- British quad poster
- Directed by: Alfred Shaughnessy
- Written by: Kenneth R. Hayles (as Kenneth Hayles); Robert Dunbar (additional scenes and dialogue); Alfred Shaughnessy (additional scenes and dialogue);
- Based on: original story by Kenneth R. Hayles (as Kenneth Hayles)
- Produced by: Robert Dunbar
- Starring: Patrick Holt; Honor Blackman; Valentine Dyall;
- Cinematography: Peter Hennessy
- Edited by: Robert Jordan Hill (as Robert Hill)
- Production company: Act Films Ltd
- Distributed by: J. Arthur Rank (UK)
- Release date: February 1957 (UK);
- Running time: 64 minutes
- Country: United Kingdom
- Language: English

= Suspended Alibi =

1957 British film by Alfred Shaughnessy

Suspended Alibi (U.S. title: Suspected Alibi) is a 1957 black and white British 'B' crime film directed by Alfred Shaughnessy and starring Patrick Holt, Honor Blackman and Lloyd Lamble. The film was produced by Robert Dunbar for Act Films Ltd.

==Plot==
Paul Pearson is a married reporter who has been conducting a clandestine affair with another reporter, Diana. He tells his wife Lynn he is going to spend the evening playing cards with a friend, Bill Forrest, but he is going to see Diana to try to end their relationship, and asks Bill to provide him with an alibi should Lynn call. After Paul leaves Bill to go off to Diana, Bill argues with a neighbour, Waller, who stabs him during a scuffle. Bill later dies in hospital. When the police investigate, Diana, angry with Paul, denies that she has seen him recently. She is murdered, pushed out of her high window by the desperate Waller, but it looks as if she has jumped or fallen. Paul comes clean to the police in front of Lynn, but they don't believe him, and he is arrested for the crime, condemned by his own alibi, and sentenced to hang. Fortunately, his story is believed by Sandy Thorpe, a diligent crime reporter, who along with Lynn helps to fight Pearson's case.

==Cast==
- Patrick Holt as Paul Pearson
- Honor Blackman as Lynn Pearson
- Valentine Dyall as Inspector Kayes
- Naomi Chance as Diana
- Lloyd Lamble as Waller
- Andrew Keir as Sandy Thorpe
- Frederick Piper as Mr. Beamster
- Viola Lyel as Mrs. Beamster
- Bryan Coleman as Bill Forrest
- Wally Patch as Porter
- Madoline Thomas as Granny
- Edgar Wreford as Prison Chaplain
- Brown Derby as Sergeant Roberts

==Critical reception==
The Monthly Film Bulletin wrote: "Coincidence is stretched almost to breaking point in this conventional murder story, although the film is partially redeemed by some serviceable characterisation and efficient acting."

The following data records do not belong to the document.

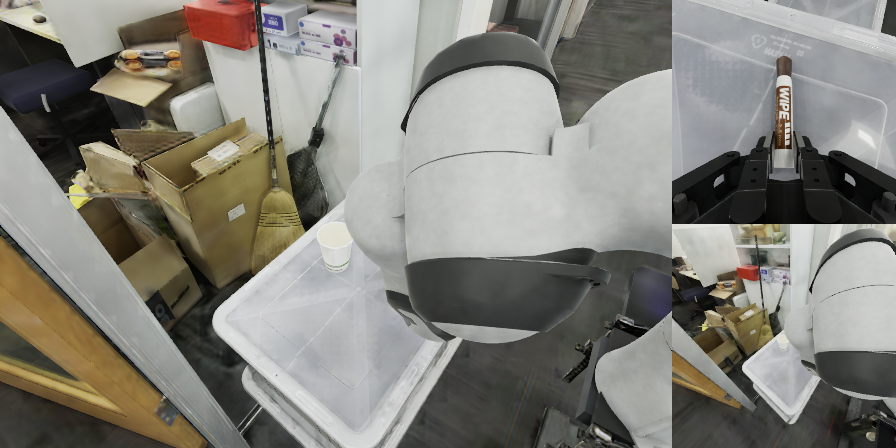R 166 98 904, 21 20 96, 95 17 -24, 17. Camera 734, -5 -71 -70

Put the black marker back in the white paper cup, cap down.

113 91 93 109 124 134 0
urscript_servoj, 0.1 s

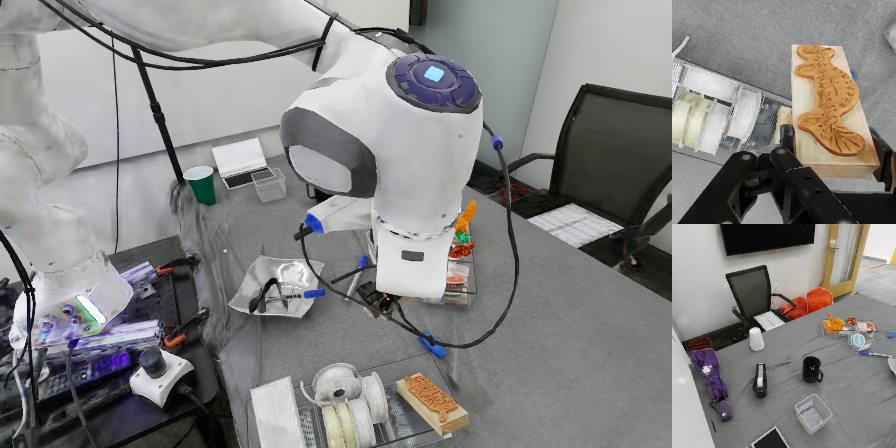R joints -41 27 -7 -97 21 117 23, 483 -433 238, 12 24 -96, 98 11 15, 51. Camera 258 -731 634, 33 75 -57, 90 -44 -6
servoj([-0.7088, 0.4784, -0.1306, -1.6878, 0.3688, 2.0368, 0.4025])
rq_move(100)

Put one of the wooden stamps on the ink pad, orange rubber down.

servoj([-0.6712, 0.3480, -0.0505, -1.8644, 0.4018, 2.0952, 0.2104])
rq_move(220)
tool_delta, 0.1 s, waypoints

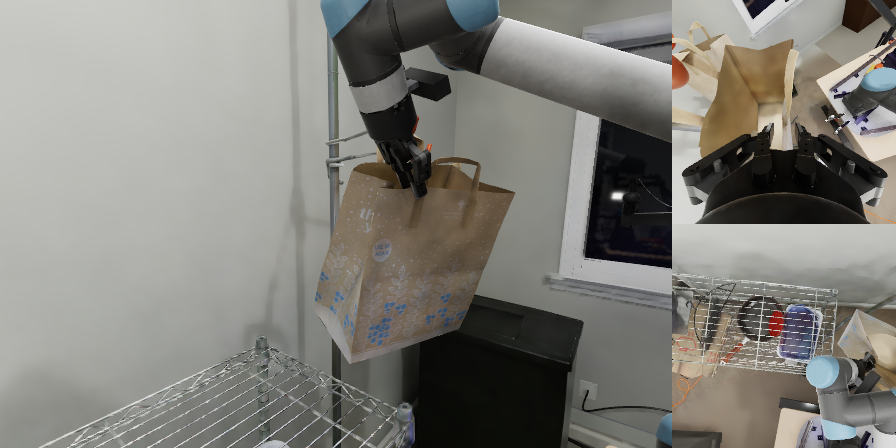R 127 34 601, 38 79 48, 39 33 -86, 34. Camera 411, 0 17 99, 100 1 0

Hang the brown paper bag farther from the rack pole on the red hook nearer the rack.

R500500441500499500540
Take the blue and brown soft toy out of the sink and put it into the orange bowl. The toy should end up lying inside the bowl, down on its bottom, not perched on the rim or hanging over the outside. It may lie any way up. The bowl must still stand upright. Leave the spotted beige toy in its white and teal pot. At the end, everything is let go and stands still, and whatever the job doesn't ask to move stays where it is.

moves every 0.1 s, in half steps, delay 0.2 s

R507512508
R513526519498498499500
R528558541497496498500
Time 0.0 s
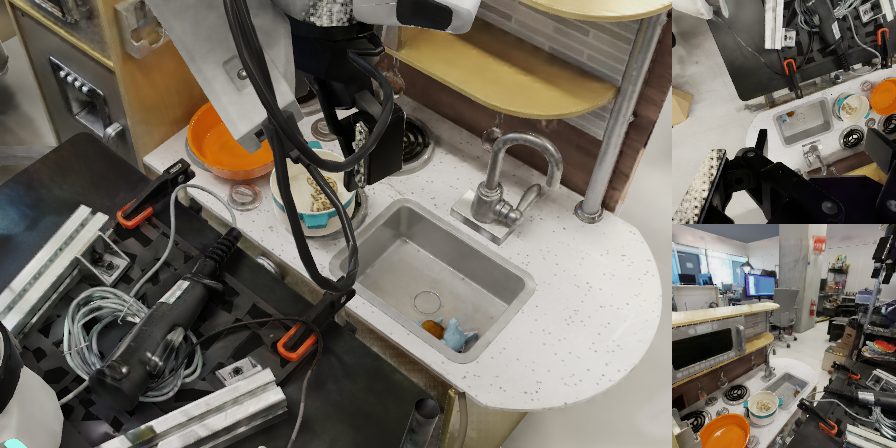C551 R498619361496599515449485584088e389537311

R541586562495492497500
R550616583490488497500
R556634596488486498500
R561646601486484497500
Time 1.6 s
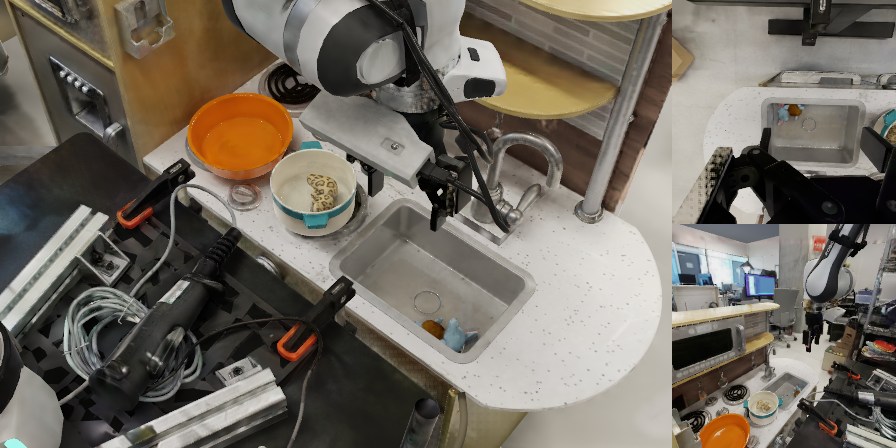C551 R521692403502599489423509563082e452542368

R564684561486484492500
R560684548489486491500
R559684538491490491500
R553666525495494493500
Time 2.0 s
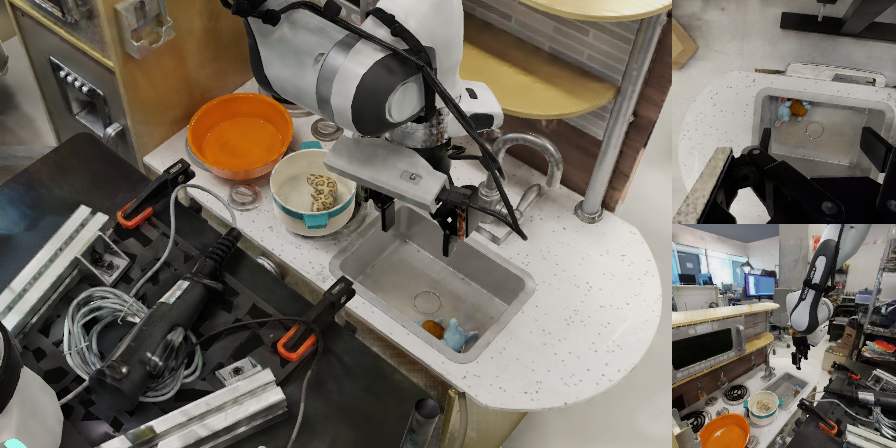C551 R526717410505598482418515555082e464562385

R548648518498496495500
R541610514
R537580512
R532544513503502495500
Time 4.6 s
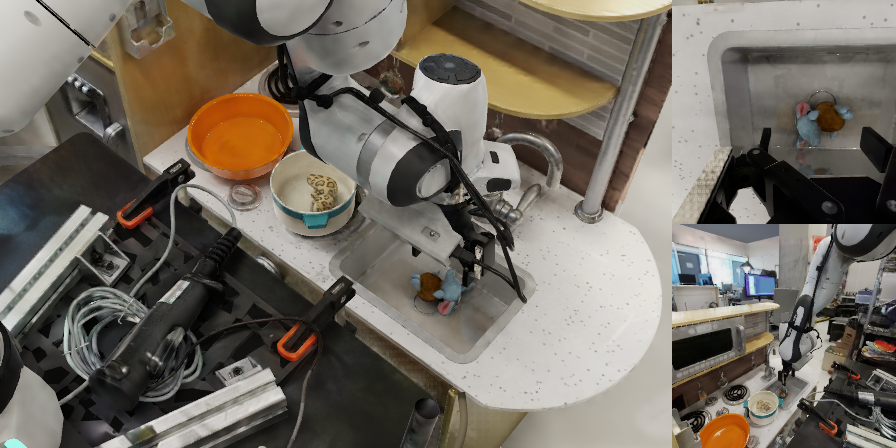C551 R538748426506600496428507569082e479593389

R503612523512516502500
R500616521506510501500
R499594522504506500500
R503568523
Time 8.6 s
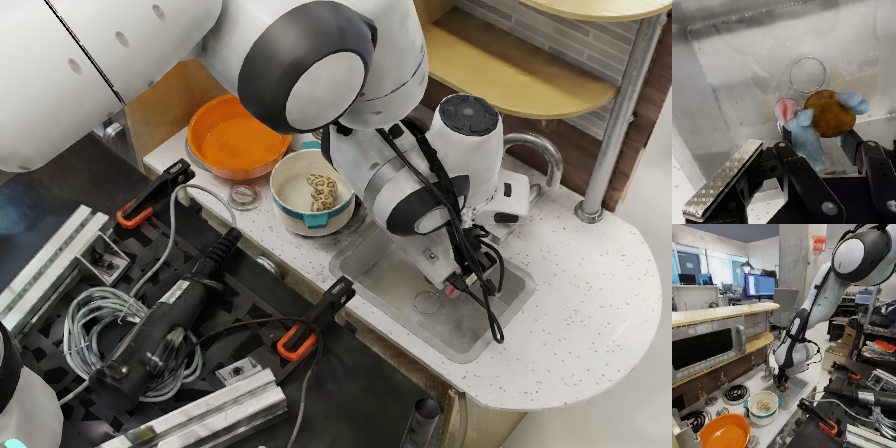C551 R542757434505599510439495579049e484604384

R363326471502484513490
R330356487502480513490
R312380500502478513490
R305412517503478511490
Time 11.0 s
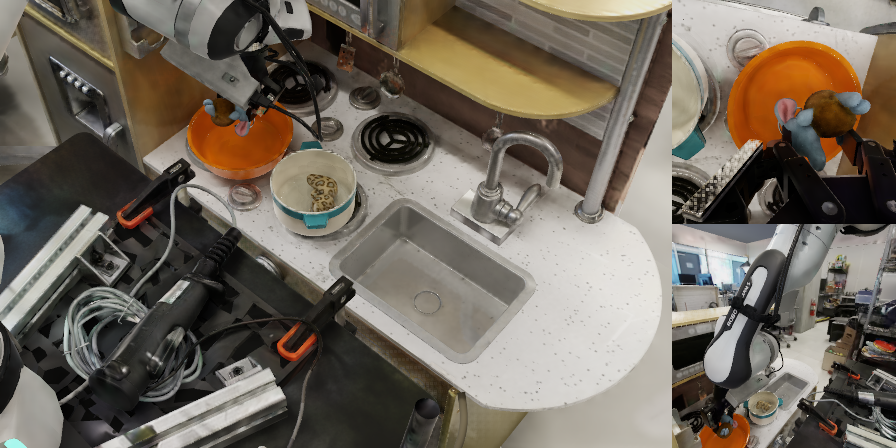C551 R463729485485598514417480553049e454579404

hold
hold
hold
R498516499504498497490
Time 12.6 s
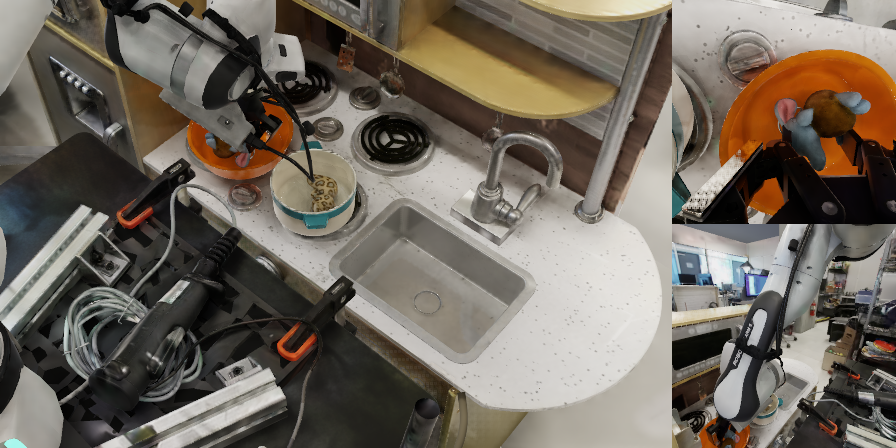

Kine Weekly wrote: "It crowds thrills, punctuated by a popular heart interest, into its convenient running time, yet ends on a happy note. Patrick Holt takes it on the chin gallantly as Paul, Honor Blackman and Naomi Chance score in contrast as Lynn and Diana, Lloyd Lamble is a nasty bit of work as Waller and Valentine Dyall impresses as a police inspector. Moreover, its backgrounds are constantly changing and dialogue is reduced to a minimum."

Britmovie called the film an "efficient thriller...undemanding yet fanciful b-movie crime drama crisply directed by Alfred Shaughnessy";

TV Guide noted "an okay crime drama that passes the time pleasantly."

Film historians Steve Chibnall and Brian McFarlane praise it as "much faster, more frantically and densely plotted than most 'B' movies. The familiar race-against-the-clock to save the condemned man produces some well-sustained tension, and, if the ending is never in serious doubt, Shaughnessy's brisk storytelling and Robert Hill's editing sustain interest in the crowded narrative."